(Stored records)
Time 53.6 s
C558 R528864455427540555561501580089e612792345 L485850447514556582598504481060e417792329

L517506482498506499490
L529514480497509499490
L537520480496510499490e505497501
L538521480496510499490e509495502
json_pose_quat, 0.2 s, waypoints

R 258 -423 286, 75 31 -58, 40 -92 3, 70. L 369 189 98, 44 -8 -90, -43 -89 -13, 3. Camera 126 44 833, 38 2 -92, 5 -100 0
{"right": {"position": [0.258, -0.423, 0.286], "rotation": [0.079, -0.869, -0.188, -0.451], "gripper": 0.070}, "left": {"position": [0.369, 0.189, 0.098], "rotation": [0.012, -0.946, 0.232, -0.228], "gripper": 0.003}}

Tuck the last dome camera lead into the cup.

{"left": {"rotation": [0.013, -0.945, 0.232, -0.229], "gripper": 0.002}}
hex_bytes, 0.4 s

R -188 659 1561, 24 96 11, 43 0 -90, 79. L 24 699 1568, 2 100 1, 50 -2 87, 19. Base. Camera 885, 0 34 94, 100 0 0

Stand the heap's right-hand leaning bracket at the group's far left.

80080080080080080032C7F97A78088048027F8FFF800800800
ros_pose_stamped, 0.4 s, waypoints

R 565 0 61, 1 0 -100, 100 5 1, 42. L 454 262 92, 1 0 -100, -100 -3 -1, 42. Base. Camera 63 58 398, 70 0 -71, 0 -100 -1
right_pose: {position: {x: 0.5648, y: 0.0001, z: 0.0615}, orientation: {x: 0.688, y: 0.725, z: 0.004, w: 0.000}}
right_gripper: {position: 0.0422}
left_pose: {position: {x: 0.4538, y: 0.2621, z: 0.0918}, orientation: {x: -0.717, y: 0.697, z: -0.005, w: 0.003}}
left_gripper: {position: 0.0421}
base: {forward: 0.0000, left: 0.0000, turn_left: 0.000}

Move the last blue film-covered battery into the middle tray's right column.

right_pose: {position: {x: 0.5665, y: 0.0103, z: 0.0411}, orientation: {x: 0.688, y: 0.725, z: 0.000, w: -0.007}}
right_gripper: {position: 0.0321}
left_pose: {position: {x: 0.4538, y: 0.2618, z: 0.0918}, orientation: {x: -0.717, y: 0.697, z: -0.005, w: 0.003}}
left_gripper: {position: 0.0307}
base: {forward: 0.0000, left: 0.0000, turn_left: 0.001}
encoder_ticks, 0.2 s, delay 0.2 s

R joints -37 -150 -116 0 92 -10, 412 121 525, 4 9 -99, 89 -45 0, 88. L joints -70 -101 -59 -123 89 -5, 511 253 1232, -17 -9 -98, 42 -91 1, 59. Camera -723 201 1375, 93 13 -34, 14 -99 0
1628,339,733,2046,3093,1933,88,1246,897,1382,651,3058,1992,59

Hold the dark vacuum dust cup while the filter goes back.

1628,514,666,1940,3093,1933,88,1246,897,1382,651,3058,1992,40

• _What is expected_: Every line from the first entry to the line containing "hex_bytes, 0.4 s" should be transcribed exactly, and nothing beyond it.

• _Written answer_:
Time 53.6 s
C558 R528864455427540555561501580089e612792345 L485850447514556582598504481060e417792329

L517506482498506499490
L529514480497509499490
L537520480496510499490e505497501
L538521480496510499490e509495502
json_pose_quat, 0.2 s, waypoints

R 258 -423 286, 75 31 -58, 40 -92 3, 70. L 369 189 98, 44 -8 -90, -43 -89 -13, 3. Camera 126 44 833, 38 2 -92, 5 -100 0
{"right": {"position": [0.258, -0.423, 0.286], "rotation": [0.079, -0.869, -0.188, -0.451], "gripper": 0.070}, "left": {"position": [0.369, 0.189, 0.098], "rotation": [0.012, -0.946, 0.232, -0.228], "gripper": 0.003}}

Tuck the last dome camera lead into the cup.

{"left": {"rotation": [0.013, -0.945, 0.232, -0.229], "gripper": 0.002}}
hex_bytes, 0.4 s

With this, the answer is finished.